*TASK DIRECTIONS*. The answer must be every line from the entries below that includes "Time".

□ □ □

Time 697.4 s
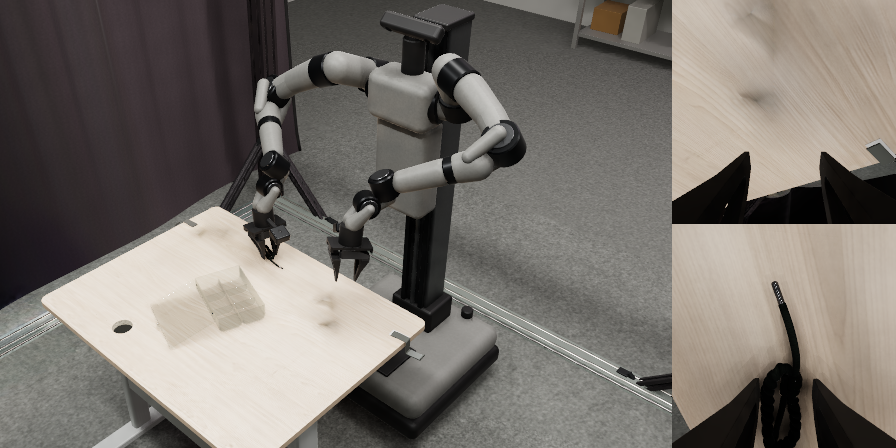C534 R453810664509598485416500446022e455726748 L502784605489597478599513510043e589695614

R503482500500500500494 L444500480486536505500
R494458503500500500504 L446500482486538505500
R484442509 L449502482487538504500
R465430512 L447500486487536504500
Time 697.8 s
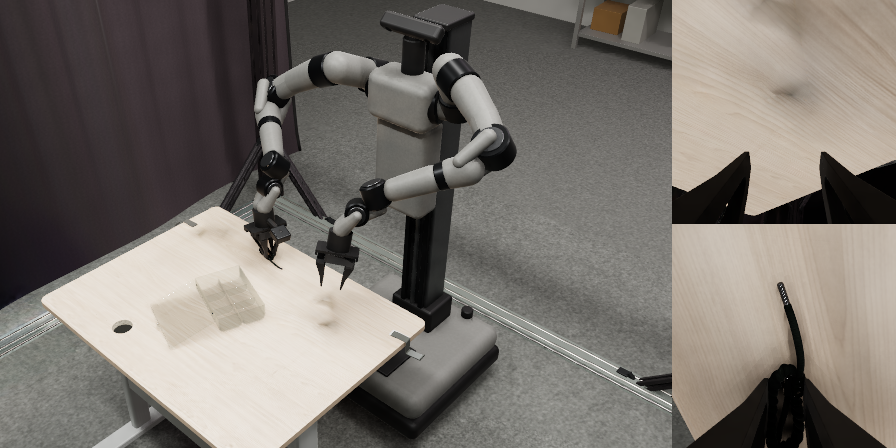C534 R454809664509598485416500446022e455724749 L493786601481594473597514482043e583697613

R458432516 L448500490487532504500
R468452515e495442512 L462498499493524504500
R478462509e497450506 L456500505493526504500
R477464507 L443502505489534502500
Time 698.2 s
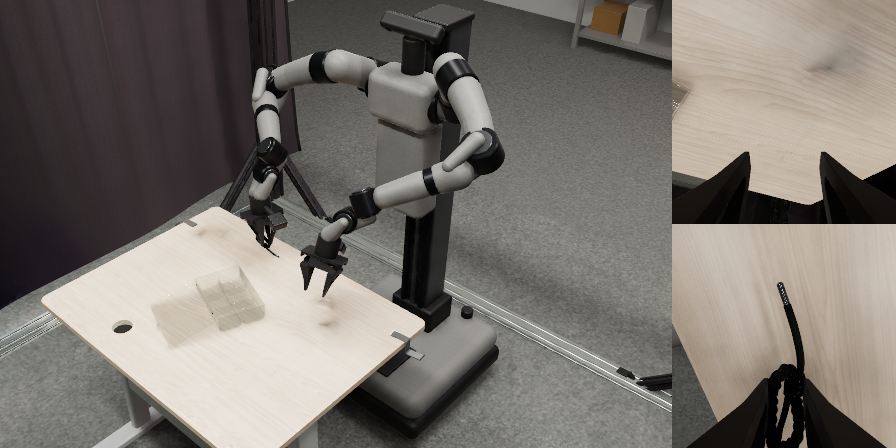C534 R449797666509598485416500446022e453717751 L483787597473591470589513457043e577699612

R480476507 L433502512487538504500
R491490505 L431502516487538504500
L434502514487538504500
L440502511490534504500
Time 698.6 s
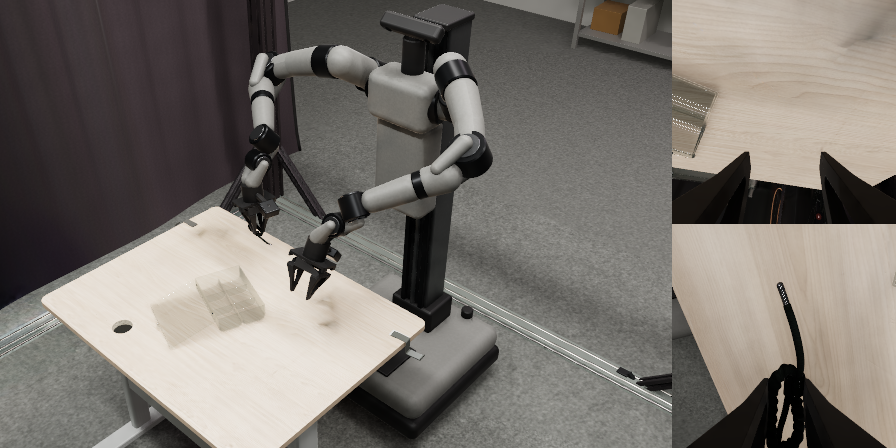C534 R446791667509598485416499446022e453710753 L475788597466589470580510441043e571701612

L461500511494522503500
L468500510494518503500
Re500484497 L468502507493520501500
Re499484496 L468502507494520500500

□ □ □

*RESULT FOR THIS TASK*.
Time 697.4 s
Time 697.8 s
Time 698.2 s
Time 698.6 s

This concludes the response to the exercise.